I got a friend of mine inside of my body, and his name is Lupus. He hit me just as I turned 59 during December 2004. When he calls on me, my body and I talk.
We have long heated arguments, sometimes they last for hours and sometimes they last for seconds. At the end we usually make up and agree to disagree, and then go our separate ways. I’m gonna take you through my day, as if you were me, to understand how this works.

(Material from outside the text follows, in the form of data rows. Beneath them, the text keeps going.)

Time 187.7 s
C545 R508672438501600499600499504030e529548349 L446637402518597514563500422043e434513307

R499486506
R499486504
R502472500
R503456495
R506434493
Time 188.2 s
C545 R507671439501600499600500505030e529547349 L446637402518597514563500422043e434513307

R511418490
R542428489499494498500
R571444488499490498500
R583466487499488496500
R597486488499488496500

You see when he came, he started off by making a merry-go-round of my head. The doorway to the hall and the stairs looked like it was on the other side of the bedroom. The doorway to the bathroom looked like it was in the place of the doorway to the hall and stairs, and the dresser looked like it was rolling towards the hallway. I’d close my eyes for a few moments and clear my head just enough to see my stash of pills on it and grab them before he made the world spin around again.

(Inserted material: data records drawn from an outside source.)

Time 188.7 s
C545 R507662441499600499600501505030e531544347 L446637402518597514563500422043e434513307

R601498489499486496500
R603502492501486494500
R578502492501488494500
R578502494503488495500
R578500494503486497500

Now Lupus is pretty good about letting me see what instructions I have on the medicine bottles, but today my vision has gotten blurry. The mixture of white and light blue all seem mixed together forming some kind of gooey liquid that’s almost like Mylanta. The text of my instructions seems harder to read. I squint and squint and squint. Finally putting the pills in my mouth, I grab a small blue cup of water that sits on the dresser. I take a sip, and in shock realize its own my urine. Lupus has a way of surprising the bladder glands and giving few chances for you to relieve yourself in the toilet.

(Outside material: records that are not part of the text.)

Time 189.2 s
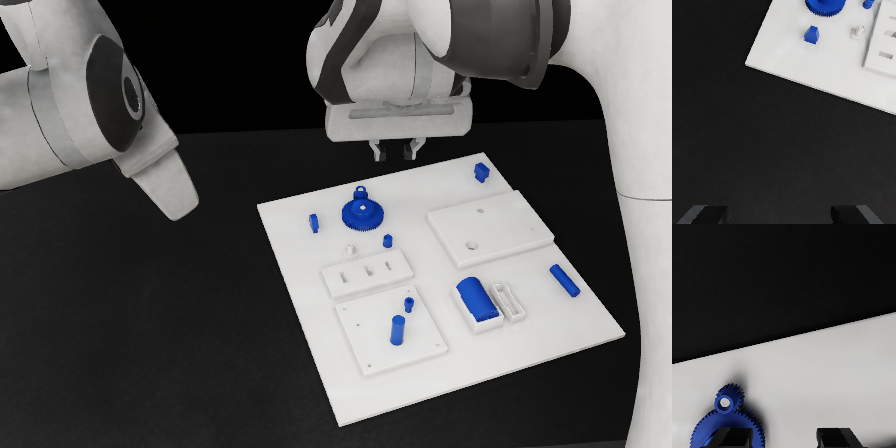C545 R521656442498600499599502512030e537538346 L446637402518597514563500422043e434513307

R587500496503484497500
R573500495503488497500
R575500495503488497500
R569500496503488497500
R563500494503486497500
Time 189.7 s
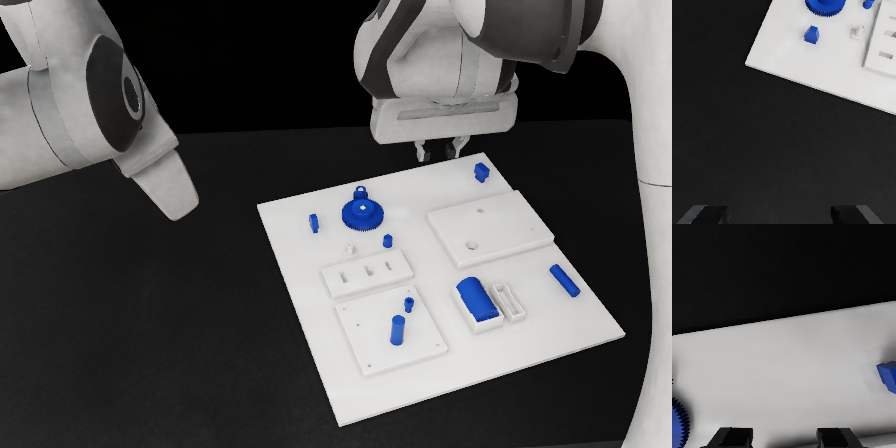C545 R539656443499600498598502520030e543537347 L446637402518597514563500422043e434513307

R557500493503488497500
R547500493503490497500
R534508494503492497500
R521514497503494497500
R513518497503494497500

You would think that because I am near my bathroom in this bedroom I have, Lupus would let me get there so that I could take these pills to finish the argument he has with my body. I grab my cane with the pills still in my mouth and balance myself with sure and slow steps towards the bathroom. Halfway there, Lupus decides that he is feeling ignored and suddenly shuts down my right knee. I stand in one place at this point, too far from the bed and dresser, and still too far from the bathroom. The pills still sit in my mouth, so I wait.
Article comments
1 - Mary K. Williams
Lupus can be pretty devastating - and it certainly seems so from reading this piece. I was tested for Lupus a few years back, and though the actual diagnosis of Fibromyalgia isn't a picnic - I do consider myself very lucky.
2 - Ana Chan
I have lupus myself. I was diagnosed a little less than a year ago. I'm not sure if it's the debilitating affects of the disease or the fact I have such a disease that makes me feel like I'm fighting a war I can't win.